The guitarist Rick Rubin called the greatest: “He found a new language”

The biggest superpower that Rick Rubin ever learned in the music industry was the ability to listen.

The fact that so many people still are after him to find the secret to success all comes from him looking through the best material that he can find and seeing what speaks to him in everything from punk to hip-hop to country music. But if we take genre out of the equation, Rubin always knew that the best way to listen out for beautiful music is to focus on the players behind everything.

Because as much as people claim that it takes a small army to make a great song, that’s not exactly true. All that you need to make a great track is to have the heart and the passion to push it over the line. That’s what makes Bruce Springsteen engage with a guitar in his hands rather than having the entire E Street Band come storming in behind him every time he makes a record.

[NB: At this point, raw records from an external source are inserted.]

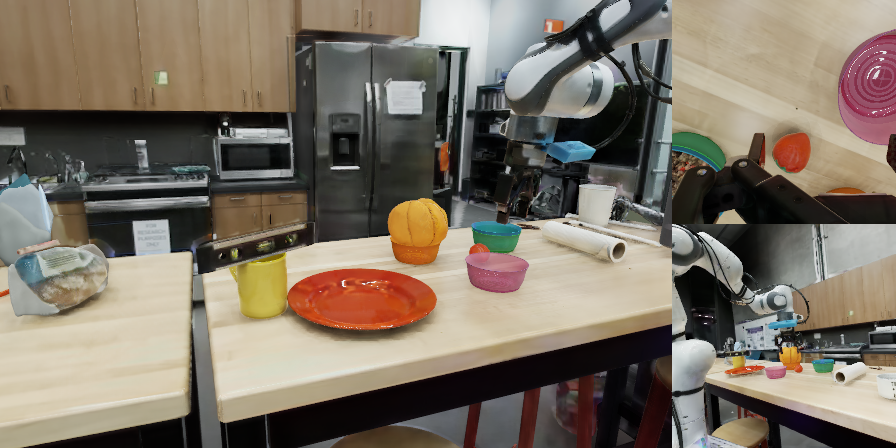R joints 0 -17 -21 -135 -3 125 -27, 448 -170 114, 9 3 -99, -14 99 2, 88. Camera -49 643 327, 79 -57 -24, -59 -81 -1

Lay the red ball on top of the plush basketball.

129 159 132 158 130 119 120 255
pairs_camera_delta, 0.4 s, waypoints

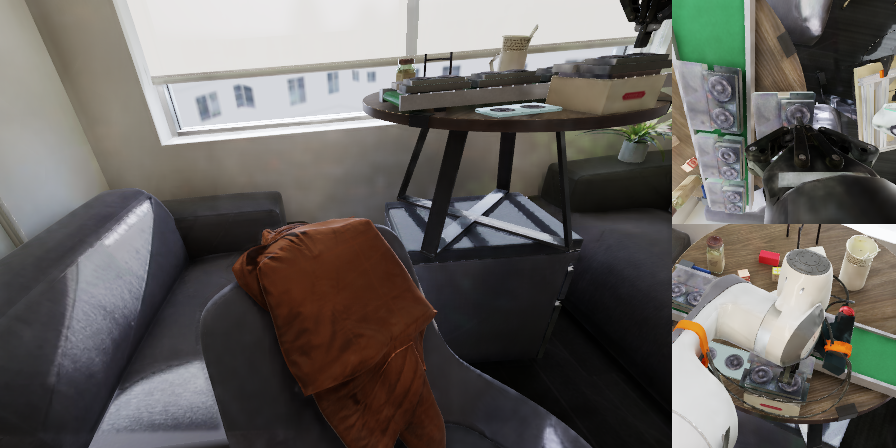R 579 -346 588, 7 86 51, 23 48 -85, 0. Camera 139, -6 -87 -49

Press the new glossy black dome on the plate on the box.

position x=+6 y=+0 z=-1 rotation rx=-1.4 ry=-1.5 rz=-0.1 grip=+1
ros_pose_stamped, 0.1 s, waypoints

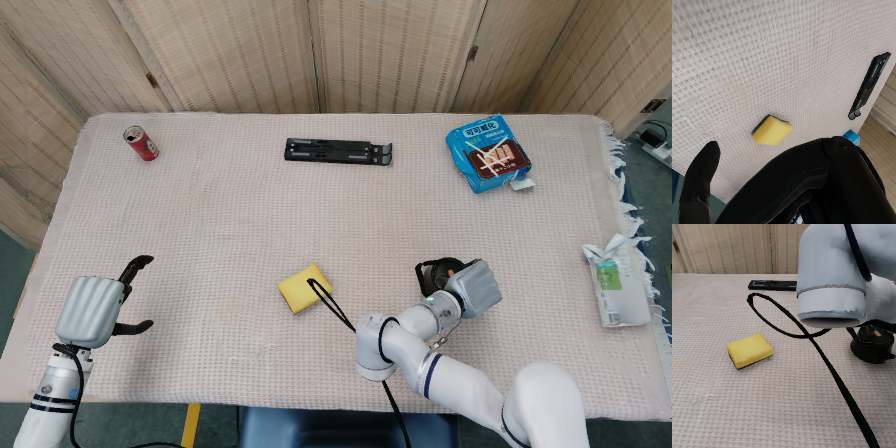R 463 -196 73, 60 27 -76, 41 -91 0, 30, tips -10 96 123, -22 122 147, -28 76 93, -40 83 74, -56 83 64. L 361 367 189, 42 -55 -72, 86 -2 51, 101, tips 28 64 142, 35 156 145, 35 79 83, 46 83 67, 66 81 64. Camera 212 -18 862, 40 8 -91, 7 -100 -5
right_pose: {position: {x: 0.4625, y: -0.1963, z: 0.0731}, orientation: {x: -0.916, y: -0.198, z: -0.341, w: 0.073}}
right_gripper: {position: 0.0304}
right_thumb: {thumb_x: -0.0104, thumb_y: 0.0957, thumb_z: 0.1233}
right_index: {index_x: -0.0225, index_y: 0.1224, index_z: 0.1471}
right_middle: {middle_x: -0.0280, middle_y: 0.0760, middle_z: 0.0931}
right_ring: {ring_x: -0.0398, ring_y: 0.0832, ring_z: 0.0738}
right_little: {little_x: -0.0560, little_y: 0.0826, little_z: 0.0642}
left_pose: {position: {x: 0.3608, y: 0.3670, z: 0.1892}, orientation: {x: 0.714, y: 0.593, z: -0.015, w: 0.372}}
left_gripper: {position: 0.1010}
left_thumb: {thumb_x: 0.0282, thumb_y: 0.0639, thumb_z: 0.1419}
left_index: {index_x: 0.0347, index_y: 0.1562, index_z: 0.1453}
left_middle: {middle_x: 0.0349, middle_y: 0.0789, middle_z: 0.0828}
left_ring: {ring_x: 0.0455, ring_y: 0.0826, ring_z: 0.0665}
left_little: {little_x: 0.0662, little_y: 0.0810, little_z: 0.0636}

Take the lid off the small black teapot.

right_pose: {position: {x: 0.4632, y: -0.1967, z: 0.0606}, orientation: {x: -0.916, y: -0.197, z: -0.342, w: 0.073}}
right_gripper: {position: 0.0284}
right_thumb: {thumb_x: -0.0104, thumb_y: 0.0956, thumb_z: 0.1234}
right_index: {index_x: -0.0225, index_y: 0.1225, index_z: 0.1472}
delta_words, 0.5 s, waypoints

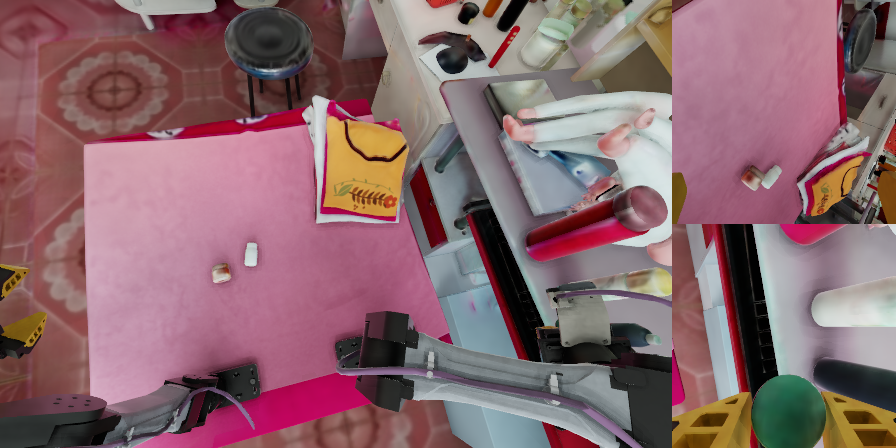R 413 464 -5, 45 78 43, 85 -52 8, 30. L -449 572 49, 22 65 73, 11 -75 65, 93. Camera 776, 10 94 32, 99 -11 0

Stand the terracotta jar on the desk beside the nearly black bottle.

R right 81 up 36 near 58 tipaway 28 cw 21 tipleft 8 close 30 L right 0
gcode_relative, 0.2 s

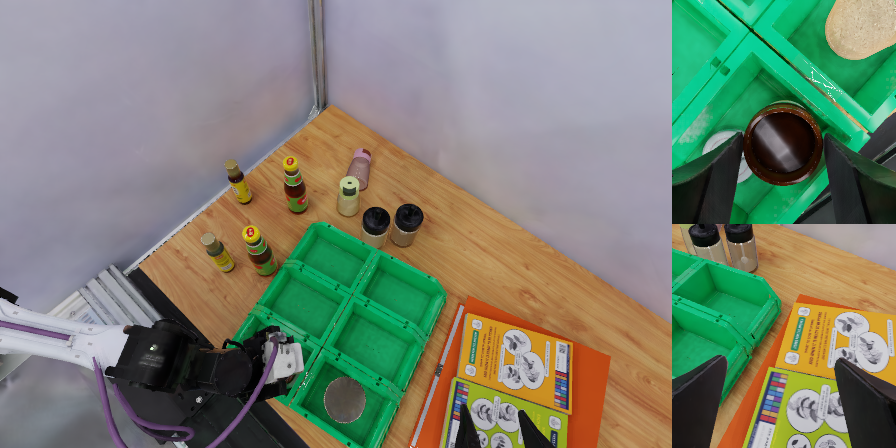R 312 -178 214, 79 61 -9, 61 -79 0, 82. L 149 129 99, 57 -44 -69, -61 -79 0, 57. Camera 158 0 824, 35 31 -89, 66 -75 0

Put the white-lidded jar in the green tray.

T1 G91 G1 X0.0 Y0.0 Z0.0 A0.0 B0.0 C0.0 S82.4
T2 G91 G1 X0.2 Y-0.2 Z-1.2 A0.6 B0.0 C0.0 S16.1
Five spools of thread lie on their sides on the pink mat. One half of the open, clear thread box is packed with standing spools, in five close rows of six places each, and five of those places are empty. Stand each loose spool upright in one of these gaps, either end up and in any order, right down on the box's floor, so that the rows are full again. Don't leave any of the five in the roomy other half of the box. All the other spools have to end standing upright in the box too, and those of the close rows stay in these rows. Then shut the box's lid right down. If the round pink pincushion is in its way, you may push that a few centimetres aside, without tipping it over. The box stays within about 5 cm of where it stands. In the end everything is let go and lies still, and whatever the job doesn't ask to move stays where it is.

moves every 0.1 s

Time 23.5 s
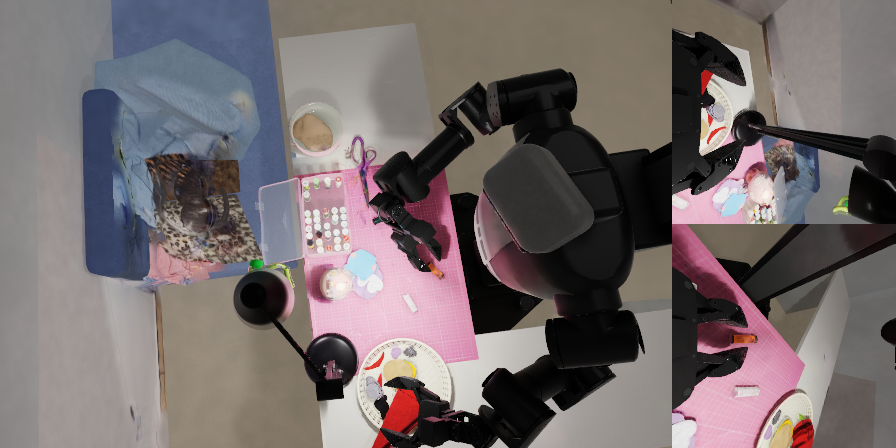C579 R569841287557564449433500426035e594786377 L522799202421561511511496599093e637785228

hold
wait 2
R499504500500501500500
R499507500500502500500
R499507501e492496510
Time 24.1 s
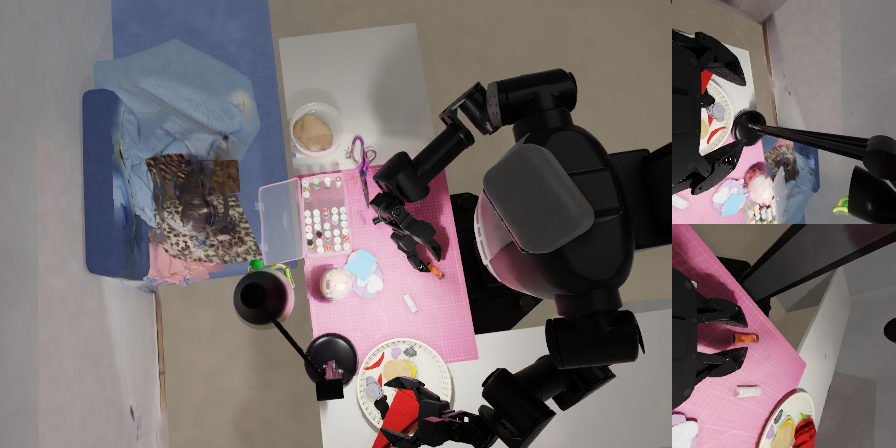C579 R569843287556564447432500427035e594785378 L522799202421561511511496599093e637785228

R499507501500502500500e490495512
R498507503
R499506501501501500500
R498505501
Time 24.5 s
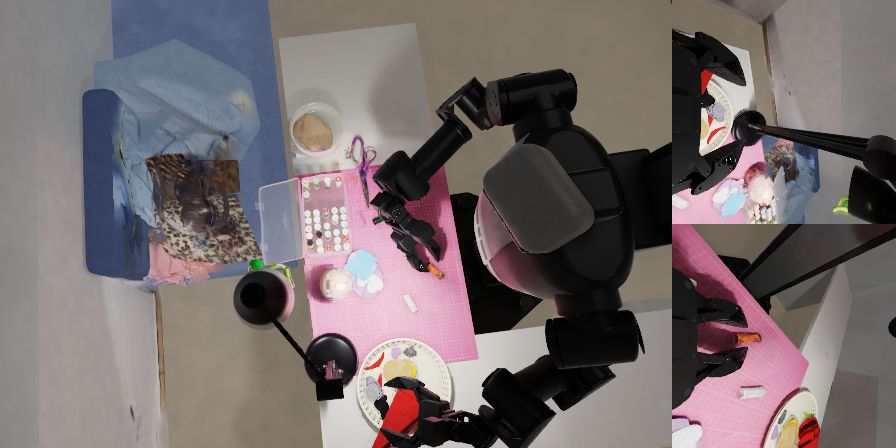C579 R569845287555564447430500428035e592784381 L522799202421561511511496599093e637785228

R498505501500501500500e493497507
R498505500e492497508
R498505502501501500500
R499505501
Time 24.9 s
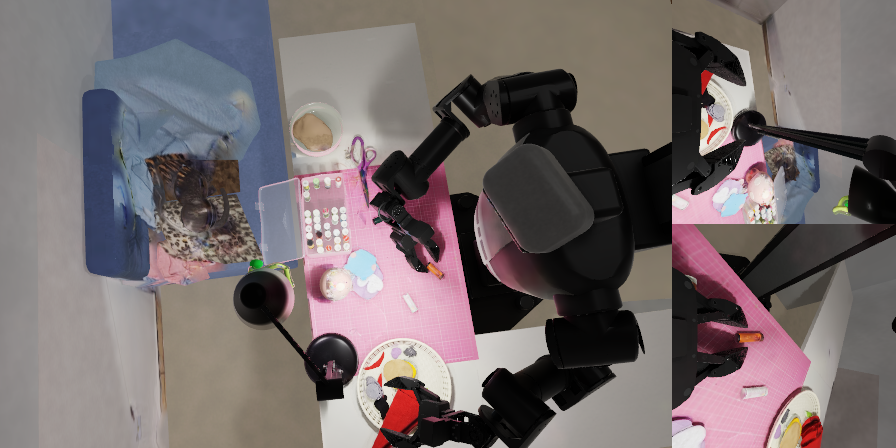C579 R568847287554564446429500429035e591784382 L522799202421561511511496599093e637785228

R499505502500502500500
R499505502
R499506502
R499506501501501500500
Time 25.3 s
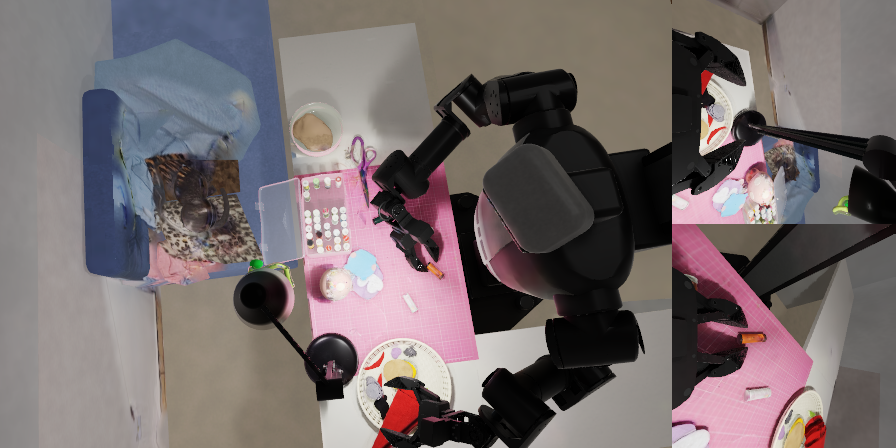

But when looking at Rubin’s track record, a lot of his best moments come from coaching the talent whenever they start making music. He knows how to strip everything back to basics, and while not everything was going to be a slam dunk when he walked out of the studio, he was satisfied knowing that he had something that he could look back on in 30 years and still be proud of.

Even if he didn’t want things like guitar solos to get in the way of what he was trying to do, Rubin did have an appreciation for when someone brought in the right musical passage. Tom Petty and Johnny Cash may have been more concerned with the lyrics behind the song, but Jeff Beck managed to do a lot more talking with his guitar than most people are able to do with three pages of lyrics.

From the minute he left The Yardbirds, Beck always wanted to have music that touched people in a different way than traditional blues. He needed to hook them in through the pure beauty of his music, and while Truth did start things off well, it wasn’t until Blow by Blow that people really started paying attention to what he could do every time he sat down to jam with his mates.

Compared to some of the artists he’s worked with, like John Frusciante and Tony Iommi, Rubin stood by the fact that Jeff Beck was up there with the true icons of the instrument, saying, “I think he’s one of the greatest guitar players of all time, maybe the greatest. What I love about him is that he plays the guitar as if it’s a different instrument than the instrument that everyone else who plays guitar plays. He plays it in a completely original way. He found a new language of guitar playing that’s only his, and that only he can do, or that I know of that only he could do.”

And while there are people who took the instrument further, no one ever had the voice that Beck had on guitar, either. There are many opportunities for him to play traditional solos whenever he gets behind the fretboard, but the reason why you know it’s him even when he guested on records by Tina Turner and Roger Waters is because of how much his guitar sounds like a separate voice whenever he plays.

When people eventually bring out the Big Book of Best Guitarists, Beck might not eclipse the likes of Jimi Hendrix and Eddie Van Halen in the court of public opinion, but his natural voice on the guitar is still miles above anything his contemporaries ever did. He had been a natural blues musician throughout his career, but after leaving The Yardbirds, Beck never seemed to play an unoriginal note for the rest of his life.